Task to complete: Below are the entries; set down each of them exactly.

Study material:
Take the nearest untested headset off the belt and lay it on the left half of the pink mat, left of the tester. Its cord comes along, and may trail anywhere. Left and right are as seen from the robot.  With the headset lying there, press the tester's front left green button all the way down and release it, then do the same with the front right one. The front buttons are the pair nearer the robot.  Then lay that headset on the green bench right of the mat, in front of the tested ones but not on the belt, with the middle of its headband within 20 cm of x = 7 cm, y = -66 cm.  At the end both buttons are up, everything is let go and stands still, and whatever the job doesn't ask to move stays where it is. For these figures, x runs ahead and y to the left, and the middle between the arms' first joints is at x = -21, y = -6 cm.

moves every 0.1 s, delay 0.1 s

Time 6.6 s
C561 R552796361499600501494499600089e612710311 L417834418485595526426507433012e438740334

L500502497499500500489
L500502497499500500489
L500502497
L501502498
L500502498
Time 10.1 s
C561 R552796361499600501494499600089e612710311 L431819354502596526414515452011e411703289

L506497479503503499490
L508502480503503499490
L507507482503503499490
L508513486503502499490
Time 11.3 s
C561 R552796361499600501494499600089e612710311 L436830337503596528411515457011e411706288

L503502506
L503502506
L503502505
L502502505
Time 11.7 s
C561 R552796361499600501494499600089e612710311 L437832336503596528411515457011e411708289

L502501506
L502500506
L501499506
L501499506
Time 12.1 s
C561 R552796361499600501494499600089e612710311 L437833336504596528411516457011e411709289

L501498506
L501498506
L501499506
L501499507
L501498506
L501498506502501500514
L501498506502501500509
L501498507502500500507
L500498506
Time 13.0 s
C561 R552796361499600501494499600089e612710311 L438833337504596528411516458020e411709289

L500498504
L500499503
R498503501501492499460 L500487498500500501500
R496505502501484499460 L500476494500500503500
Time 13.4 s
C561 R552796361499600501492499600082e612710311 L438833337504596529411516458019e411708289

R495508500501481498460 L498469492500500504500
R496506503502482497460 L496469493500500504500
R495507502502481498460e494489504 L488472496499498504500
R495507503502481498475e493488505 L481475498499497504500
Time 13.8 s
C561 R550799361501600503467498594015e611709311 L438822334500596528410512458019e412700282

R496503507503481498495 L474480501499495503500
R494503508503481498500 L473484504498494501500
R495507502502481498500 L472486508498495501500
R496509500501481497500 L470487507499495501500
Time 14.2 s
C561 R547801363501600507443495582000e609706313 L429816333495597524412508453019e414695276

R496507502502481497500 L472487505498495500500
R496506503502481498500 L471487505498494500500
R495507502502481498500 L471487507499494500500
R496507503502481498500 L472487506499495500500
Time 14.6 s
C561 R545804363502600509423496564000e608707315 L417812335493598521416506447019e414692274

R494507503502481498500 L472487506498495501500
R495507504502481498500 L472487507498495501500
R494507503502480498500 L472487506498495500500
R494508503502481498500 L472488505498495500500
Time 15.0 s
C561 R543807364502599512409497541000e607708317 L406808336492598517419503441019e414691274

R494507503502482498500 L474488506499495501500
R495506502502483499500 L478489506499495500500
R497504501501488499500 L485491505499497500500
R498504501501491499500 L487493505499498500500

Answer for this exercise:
Take the nearest untested headset off the belt and lay it on the left half of the pink mat, left of the tester. Its cord comes along, and may trail anywhere. Left and right are as seen from the robot.  With the headset lying there, press the tester's front left green button all the way down and release it, then do the same with the front right one. The front buttons are the pair nearer the robot.  Then lay that headset on the green bench right of the mat, in front of the tested ones but not on the belt, with the middle of its headband within 20 cm of x = 7 cm, y = -66 cm.  At the end both buttons are up, everything is let go and stands still, and whatever the job doesn't ask to move stays where it is. For these figures, x runs ahead and y to the left, and the middle between the arms' first joints is at x = -21, y = -6 cm.

moves every 0.1 s, delay 0.1 s

Time 6.6 s
C561 R552796361499600501494499600089e612710311 L417834418485595526426507433012e438740334

L500502497499500500489
L500502497499500500489
L500502497
L501502498
L500502498
Time 10.1 s
C561 R552796361499600501494499600089e612710311 L431819354502596526414515452011e411703289

L506497479503503499490
L508502480503503499490
L507507482503503499490
L508513486503502499490
Time 11.3 s
C561 R552796361499600501494499600089e612710311 L436830337503596528411515457011e411706288

L503502506
L503502506
L503502505
L502502505
Time 11.7 s
C561 R552796361499600501494499600089e612710311 L437832336503596528411515457011e411708289

L502501506
L502500506
L501499506
L501499506
Time 12.1 s
C561 R552796361499600501494499600089e612710311 L437833336504596528411516457011e411709289

L501498506
L501498506
L501499506
L501499507
L501498506
L501498506502501500514
L501498506502501500509
L501498507502500500507
L500498506
Time 13.0 s
C561 R552796361499600501494499600089e612710311 L438833337504596528411516458020e411709289

L500498504
L500499503
R498503501501492499460 L500487498500500501500
R496505502501484499460 L500476494500500503500
Time 13.4 s
C561 R552796361499600501492499600082e612710311 L438833337504596529411516458019e411708289

R495508500501481498460 L498469492500500504500
R496506503502482497460 L496469493500500504500
R495507502502481498460e494489504 L488472496499498504500
R495507503502481498475e493488505 L481475498499497504500
Time 13.8 s
C561 R550799361501600503467498594015e611709311 L438822334500596528410512458019e412700282

R496503507503481498495 L474480501499495503500
R494503508503481498500 L473484504498494501500
R495507502502481498500 L472486508498495501500
R496509500501481497500 L470487507499495501500
Time 14.2 s
C561 R547801363501600507443495582000e609706313 L429816333495597524412508453019e414695276

R496507502502481497500 L472487505498495500500
R496506503502481498500 L471487505498494500500
R495507502502481498500 L471487507499494500500
R496507503502481498500 L472487506499495500500
Time 14.6 s
C561 R545804363502600509423496564000e608707315 L417812335493598521416506447019e414692274

R494507503502481498500 L472487506498495501500
R495507504502481498500 L472487507498495501500
R494507503502480498500 L472487506498495500500
R494508503502481498500 L472488505498495500500
Time 15.0 s
C561 R543807364502599512409497541000e607708317 L406808336492598517419503441019e414691274

R494507503502482498500 L474488506499495501500
R495506502502483499500 L478489506499495500500
R497504501501488499500 L485491505499497500500
R498504501501491499500 L487493505499498500500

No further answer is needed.